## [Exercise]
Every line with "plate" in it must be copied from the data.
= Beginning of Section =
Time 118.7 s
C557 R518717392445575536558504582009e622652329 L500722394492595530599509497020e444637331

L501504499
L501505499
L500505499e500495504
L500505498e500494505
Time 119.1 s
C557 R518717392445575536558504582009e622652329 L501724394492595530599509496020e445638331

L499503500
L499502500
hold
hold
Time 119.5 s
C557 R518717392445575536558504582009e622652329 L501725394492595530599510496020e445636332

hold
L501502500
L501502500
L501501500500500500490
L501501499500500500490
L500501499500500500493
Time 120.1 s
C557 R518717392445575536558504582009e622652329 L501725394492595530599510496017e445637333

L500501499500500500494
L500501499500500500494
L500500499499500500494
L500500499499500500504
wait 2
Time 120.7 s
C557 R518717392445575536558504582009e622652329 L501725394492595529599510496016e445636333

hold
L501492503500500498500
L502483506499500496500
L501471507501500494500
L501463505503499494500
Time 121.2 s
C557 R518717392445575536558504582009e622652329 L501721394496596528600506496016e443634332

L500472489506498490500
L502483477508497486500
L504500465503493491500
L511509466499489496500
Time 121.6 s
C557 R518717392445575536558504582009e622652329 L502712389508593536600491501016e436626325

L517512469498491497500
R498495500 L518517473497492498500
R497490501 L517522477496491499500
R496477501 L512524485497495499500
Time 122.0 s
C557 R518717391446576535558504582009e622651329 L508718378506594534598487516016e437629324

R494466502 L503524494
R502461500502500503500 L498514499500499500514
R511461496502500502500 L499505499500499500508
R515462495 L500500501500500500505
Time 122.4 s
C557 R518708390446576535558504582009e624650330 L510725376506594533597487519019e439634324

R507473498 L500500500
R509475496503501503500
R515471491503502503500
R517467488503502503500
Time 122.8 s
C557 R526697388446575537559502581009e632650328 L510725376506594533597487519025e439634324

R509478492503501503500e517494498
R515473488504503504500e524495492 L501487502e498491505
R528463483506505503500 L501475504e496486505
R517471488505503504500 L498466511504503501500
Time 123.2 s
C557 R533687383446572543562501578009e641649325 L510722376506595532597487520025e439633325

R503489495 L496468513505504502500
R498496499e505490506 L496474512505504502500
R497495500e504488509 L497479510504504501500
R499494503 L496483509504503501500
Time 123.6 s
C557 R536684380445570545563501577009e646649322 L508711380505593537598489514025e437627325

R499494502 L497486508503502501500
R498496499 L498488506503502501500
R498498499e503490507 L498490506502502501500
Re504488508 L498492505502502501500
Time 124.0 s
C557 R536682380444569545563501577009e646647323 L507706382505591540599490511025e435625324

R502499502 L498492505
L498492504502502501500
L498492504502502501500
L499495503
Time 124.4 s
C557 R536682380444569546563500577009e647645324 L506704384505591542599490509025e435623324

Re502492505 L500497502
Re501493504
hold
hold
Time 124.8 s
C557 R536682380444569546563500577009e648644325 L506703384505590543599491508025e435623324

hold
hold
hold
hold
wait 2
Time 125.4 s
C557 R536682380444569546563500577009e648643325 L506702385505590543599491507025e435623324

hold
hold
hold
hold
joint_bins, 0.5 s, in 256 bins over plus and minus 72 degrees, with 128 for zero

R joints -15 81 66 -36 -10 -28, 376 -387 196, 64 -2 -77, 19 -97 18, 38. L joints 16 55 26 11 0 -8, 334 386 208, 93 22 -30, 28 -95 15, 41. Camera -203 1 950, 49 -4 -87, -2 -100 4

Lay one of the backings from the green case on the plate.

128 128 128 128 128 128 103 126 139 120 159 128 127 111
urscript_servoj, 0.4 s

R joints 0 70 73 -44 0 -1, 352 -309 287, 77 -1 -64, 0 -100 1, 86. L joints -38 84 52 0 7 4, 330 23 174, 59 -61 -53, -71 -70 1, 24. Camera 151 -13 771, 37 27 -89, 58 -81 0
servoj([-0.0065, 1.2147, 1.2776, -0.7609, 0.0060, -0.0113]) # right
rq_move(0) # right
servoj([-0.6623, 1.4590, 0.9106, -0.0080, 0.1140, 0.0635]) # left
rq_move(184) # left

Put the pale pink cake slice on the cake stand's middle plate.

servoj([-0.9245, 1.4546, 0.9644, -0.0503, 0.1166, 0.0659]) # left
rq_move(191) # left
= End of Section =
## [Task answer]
Lay one of the backings from the green case on the plate.
Put the pale pink cake slice on the cake stand's middle plate.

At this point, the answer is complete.